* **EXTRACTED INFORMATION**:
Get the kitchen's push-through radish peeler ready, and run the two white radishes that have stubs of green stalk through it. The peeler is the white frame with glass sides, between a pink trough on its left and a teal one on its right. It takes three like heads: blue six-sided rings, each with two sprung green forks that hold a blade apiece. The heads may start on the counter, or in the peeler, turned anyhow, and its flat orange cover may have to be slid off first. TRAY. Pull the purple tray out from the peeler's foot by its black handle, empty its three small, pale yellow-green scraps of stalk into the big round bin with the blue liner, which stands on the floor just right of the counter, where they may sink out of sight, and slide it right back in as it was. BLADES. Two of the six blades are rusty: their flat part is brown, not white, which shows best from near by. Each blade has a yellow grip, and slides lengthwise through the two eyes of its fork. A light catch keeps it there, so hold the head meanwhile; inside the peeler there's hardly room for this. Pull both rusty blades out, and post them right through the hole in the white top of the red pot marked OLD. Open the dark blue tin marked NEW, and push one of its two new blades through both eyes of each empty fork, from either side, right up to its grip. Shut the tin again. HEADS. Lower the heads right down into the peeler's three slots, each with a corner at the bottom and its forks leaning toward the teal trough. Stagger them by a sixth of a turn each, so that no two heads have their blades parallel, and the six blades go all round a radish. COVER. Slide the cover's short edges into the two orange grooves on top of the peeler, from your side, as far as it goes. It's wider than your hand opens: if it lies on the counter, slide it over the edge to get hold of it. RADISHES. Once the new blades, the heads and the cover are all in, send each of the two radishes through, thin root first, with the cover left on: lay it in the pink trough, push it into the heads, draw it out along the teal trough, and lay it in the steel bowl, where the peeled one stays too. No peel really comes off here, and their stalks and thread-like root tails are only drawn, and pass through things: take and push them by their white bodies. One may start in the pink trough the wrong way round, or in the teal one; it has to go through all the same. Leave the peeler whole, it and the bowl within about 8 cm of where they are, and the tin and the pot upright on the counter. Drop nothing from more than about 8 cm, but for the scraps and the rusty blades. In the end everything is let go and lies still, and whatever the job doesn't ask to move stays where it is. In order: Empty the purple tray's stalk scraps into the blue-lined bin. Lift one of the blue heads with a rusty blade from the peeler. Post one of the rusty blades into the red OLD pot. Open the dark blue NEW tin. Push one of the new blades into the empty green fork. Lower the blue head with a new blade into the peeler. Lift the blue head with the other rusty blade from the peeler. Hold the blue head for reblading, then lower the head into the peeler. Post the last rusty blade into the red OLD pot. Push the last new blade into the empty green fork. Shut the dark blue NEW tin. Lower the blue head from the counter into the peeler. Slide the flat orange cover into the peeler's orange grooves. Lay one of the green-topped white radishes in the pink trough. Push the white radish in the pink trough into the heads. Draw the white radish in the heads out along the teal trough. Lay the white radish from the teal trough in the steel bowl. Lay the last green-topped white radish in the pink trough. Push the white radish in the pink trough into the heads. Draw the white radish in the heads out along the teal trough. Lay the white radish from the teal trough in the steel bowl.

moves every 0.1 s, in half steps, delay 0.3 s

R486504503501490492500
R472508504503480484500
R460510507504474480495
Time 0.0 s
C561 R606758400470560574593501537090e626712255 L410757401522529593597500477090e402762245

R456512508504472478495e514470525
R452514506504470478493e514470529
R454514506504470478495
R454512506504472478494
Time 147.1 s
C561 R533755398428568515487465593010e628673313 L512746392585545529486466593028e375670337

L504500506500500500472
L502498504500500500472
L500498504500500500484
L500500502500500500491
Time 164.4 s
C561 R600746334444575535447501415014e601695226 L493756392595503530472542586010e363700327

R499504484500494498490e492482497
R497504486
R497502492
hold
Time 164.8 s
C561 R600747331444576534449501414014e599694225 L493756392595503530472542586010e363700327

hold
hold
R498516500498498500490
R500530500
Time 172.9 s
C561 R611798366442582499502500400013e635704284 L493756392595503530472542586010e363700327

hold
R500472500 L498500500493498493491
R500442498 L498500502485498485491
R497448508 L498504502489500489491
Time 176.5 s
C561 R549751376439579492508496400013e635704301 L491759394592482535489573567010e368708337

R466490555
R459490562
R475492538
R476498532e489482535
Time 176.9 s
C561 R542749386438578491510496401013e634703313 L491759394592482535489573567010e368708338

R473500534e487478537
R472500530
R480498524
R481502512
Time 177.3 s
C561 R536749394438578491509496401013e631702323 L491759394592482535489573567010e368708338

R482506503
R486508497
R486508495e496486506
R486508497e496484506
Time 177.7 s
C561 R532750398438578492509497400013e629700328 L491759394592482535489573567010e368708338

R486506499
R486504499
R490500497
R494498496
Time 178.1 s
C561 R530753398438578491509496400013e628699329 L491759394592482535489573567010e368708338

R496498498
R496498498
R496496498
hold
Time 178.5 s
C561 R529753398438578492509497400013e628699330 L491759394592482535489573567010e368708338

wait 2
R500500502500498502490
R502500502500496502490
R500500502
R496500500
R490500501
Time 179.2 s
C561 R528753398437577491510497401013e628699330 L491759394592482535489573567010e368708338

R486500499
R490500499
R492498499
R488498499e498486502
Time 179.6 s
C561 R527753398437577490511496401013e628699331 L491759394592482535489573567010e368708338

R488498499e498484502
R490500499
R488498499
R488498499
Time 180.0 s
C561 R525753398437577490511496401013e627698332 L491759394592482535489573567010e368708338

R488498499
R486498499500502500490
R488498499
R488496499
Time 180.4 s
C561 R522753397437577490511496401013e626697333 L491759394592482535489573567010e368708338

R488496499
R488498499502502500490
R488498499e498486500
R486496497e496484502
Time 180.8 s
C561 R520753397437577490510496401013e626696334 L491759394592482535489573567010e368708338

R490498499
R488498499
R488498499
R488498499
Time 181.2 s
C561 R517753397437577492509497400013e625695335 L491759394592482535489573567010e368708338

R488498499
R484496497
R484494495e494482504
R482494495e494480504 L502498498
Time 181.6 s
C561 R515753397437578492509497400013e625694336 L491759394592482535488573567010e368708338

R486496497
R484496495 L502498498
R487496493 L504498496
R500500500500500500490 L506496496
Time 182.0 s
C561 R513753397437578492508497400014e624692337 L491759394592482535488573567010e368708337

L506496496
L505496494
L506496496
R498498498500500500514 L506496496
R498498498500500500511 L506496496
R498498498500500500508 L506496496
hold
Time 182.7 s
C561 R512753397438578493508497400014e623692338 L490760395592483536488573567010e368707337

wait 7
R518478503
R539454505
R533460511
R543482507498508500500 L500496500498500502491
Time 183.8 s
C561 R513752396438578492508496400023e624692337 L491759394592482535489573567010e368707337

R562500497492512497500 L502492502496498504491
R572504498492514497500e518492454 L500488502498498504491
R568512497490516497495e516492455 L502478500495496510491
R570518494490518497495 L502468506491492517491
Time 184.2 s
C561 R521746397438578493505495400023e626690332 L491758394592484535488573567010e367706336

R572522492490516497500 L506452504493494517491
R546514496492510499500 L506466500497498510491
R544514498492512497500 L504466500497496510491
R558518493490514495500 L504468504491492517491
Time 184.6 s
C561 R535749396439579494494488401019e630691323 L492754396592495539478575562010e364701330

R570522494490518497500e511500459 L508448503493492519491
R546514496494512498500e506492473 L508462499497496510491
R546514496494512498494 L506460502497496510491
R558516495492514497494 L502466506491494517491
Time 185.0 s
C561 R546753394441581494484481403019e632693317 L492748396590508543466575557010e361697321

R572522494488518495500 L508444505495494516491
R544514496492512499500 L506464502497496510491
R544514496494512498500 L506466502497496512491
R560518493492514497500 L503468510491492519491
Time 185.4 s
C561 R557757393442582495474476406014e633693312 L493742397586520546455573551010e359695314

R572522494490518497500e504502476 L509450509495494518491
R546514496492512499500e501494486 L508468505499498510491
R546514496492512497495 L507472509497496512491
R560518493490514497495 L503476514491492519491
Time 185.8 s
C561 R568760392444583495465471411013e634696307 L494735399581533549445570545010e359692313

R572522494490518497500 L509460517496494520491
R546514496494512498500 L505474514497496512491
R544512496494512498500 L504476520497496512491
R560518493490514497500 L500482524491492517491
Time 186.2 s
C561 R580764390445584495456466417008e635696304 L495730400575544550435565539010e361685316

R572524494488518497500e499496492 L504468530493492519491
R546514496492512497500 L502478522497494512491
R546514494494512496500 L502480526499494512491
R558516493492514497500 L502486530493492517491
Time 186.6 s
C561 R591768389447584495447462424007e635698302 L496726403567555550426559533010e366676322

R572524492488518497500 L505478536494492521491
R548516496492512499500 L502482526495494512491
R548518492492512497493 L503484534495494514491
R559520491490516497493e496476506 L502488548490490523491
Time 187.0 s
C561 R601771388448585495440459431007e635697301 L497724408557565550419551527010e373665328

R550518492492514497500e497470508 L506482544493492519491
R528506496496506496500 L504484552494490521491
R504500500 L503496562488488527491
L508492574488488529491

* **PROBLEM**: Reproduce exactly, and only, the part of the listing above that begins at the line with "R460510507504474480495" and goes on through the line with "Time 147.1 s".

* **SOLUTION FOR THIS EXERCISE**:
R460510507504474480495
Time 0.0 s
C561 R606758400470560574593501537090e626712255 L410757401522529593597500477090e402762245

R456512508504472478495e514470525
R452514506504470478493e514470529
R454514506504470478495
R454512506504472478494
Time 147.1 s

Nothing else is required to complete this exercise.